If anesthesia equipment fails during an operation, the anesthesia provider is expected to fix it-before the failure creates a crisis. If the malfunction is not corrected rapidly, a patient could experience intraoperative oxygen deficiency, hypoventilation (reduced rate and depth of breathing), or awareness during surgery. In a recent study, a curriculum of simulated equipment-related failures was used to evaluate anesthesia residents' skills, identify individual residents' strengths and weaknesses, and detect gaps in training among the trainees. David J. Murray, M.D., from the Washington University School of Medicine, and colleagues gave 56 anesthesia residents 5 minutes to detect and correct equipment problems in eight scenarios. These included tasks the residents found easy, such as managing a blocked endotracheal tube, and tasks that challenged them, such as managing an overdose of inhaled anesthetic. As expected, the 12 first-year residents did not perform as well as the 14 third- and 16 fourth-year residents.

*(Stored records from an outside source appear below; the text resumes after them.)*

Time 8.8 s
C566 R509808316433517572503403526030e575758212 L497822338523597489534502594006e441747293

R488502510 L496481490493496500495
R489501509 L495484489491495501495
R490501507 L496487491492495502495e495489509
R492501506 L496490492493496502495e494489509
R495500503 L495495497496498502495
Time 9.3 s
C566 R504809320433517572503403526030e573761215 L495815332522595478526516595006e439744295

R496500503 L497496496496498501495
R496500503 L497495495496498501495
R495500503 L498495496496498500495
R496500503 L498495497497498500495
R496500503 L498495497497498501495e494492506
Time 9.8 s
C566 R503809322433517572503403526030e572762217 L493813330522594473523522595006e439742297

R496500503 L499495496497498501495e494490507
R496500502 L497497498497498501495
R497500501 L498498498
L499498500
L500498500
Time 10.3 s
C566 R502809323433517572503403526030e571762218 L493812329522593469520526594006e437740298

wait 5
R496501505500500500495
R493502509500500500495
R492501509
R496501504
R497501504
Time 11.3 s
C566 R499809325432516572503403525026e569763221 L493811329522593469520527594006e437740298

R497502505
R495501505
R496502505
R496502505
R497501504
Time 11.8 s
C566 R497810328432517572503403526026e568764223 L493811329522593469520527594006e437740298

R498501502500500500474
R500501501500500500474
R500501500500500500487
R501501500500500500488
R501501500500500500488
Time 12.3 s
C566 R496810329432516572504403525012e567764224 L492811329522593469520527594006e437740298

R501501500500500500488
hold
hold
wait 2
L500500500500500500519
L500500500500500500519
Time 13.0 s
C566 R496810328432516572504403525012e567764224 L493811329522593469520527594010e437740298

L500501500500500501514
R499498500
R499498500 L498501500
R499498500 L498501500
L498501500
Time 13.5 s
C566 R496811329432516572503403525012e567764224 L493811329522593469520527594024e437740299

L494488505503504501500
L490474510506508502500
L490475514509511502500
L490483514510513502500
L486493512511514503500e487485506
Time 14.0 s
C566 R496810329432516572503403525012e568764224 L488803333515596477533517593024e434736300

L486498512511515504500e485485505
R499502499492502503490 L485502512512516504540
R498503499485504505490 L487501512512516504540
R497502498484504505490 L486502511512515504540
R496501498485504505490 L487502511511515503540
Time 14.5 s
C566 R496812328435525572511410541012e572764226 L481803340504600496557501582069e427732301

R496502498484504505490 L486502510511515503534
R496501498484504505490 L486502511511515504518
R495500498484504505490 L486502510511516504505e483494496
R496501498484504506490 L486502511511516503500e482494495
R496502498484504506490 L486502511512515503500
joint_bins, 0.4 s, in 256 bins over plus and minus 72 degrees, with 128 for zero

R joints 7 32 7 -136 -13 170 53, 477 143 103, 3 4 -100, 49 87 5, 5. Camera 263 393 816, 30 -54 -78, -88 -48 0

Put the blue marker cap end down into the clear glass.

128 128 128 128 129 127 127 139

For example, more senior residents corrected the equipment failure more rapidly than junior residents. Thus, skill in managing equipment failures is obtained through training, the authors suggest. Average scores were similar for the third- and fourth-year residents, indicating that residents' skills are maintained but do not improve with more experience. The authors suggest that this stasis may be due to the absence of training opportunities and the infrequent occurrence of anesthesia equipment failures in the usual practice settings. This study was funded in part by the Agency for Healthcare Research and Quality (HS16652). See "Management of anesthesia equipment failure: A simulation-based resident skill assessment," by William B. Waldrop, M.D., David J. Murray, John R. Boulet, Ph.D., and Joseph F. Kras, D.D.S., M.D., in the August 2009 Anesthesia and Analgesia 109(2), pp. 426-433.